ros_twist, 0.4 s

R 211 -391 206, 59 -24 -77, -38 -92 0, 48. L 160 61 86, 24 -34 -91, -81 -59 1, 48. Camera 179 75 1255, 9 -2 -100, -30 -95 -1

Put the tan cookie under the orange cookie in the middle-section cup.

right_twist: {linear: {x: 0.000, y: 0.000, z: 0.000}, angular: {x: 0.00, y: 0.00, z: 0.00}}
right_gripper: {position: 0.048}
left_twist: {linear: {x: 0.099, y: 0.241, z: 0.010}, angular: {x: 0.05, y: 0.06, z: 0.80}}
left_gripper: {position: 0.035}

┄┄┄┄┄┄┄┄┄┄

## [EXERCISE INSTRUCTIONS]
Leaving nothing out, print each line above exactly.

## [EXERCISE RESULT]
ros_twist, 0.4 s

R 211 -391 206, 59 -24 -77, -38 -92 0, 48. L 160 61 86, 24 -34 -91, -81 -59 1, 48. Camera 179 75 1255, 9 -2 -100, -30 -95 -1

Put the tan cookie under the orange cookie in the middle-section cup.

right_twist: {linear: {x: 0.000, y: 0.000, z: 0.000}, angular: {x: 0.00, y: 0.00, z: 0.00}}
right_gripper: {position: 0.048}
left_twist: {linear: {x: 0.099, y: 0.241, z: 0.010}, angular: {x: 0.05, y: 0.06, z: 0.80}}
left_gripper: {position: 0.035}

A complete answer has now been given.